Once upon a Winter Games, Olympians were tweeting from Russia. If anything unusual happened in the Olympic Village, the athletes would cry, “#SochiProblems.” Then all the people on the Internet would rush to laugh and embed their tweets.
The Olympians had little to do between events at these Winter Games and one U.S. luger thought it would be fun to cry, “Wolf!” when there was no wolf. With the help of television host and veteran hoaxer Jimmy Kimmel, U.S. luge star Kate Hansen actually tweeted out "Wolf in my hall?!?" very early on Thursday morning with a YouTube video seemingly showing a wolf in her hall. All the vigilant people of the Internet (including HuffPost Sports) came running to gawk.
— Kate Hansen (@k8ertotz) February 20, 2014
But there was no wolf. The video was created by Kimmel in his studio, just like that epic twerking fail that went viral last year. Understandably, the security people in the Olympic Village were freaked out by the luger's Kimmel-aided prank.
“Honestly, there was a little bit more backlash than I thought there would be but it was all worth it in the end” Hansen said during a Skype conversation with Kimmel after the hoax was unmasked.
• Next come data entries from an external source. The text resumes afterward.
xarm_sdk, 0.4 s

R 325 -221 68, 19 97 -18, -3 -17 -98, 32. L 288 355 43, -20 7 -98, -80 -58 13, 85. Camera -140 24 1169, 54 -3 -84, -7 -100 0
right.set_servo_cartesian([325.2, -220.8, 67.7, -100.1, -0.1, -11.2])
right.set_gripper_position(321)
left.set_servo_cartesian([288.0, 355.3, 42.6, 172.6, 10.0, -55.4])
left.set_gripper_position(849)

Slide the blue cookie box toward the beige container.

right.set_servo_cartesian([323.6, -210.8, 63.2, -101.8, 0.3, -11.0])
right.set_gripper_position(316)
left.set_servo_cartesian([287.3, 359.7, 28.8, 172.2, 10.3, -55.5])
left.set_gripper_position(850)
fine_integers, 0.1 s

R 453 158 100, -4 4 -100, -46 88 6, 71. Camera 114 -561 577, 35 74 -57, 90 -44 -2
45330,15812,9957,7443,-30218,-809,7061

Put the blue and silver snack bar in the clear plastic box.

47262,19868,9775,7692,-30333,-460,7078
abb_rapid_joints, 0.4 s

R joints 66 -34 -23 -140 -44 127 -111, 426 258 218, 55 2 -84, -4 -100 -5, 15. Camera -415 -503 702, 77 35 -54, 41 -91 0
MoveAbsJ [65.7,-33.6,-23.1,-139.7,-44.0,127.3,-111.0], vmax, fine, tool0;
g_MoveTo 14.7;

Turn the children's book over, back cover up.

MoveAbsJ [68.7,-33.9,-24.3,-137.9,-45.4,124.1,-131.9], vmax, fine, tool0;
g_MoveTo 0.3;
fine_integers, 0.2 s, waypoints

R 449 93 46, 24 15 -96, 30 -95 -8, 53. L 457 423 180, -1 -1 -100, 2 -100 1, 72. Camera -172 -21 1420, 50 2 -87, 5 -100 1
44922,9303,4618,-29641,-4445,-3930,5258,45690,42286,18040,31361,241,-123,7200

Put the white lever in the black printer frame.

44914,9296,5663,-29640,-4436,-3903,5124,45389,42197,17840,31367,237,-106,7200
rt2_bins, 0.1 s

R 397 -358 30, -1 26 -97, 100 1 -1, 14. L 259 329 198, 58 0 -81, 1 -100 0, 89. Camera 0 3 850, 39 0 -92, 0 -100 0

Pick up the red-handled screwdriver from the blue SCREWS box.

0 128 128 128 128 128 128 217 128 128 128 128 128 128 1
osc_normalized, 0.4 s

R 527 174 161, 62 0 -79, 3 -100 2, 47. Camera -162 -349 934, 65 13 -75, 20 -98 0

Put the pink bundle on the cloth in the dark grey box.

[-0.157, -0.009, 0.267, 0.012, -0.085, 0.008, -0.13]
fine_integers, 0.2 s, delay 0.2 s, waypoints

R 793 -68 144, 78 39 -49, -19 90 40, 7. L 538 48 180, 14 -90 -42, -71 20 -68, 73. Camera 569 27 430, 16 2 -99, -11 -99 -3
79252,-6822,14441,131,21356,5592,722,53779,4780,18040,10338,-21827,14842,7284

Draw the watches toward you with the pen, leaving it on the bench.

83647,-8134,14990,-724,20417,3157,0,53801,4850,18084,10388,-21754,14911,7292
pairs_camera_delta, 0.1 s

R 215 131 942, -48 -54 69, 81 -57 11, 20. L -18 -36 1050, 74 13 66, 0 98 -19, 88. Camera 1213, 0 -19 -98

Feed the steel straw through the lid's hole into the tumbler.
WATCH HANSEN AND KIMMEL DISCUSS PRANK ABOVE
“Security started freaking out, because technically there was a breach, you know, with athlete safety. It kind of went a little crazy over here," she told Kimmel. "But I handled it.”
Before Kimmel's next show began on Thursday evening, a publicist for the U.S. Luge Association told "Inside Edition" that Hansen teamed up with "Jimmy Kimmel Live" on the prank. Despite the uproar, Hansen and Kimmel thought the whole thing was so much fun that they discussed bringing a live bear to the closing ceremony.
"Let me see what I can find," she responded when Kimmel suggested another prank. "There is a kind of a lot of forest going on here but, you know, anything for you, Jimmy."
Unlike that boy from Aesop's Fables who cried "wolf" and was never believed again, Hansen was rewarded for her effort. Kimmel presented her with the gold medal for pranking. Perhaps more surprisingly, she even made someone from the IOC laugh.
"It made me kind of laugh as an individual, not as an IOC spokesman," International Olympic Committee spokesman Mark Adams told The Associated Press on Friday. "I don't think there's any harm done."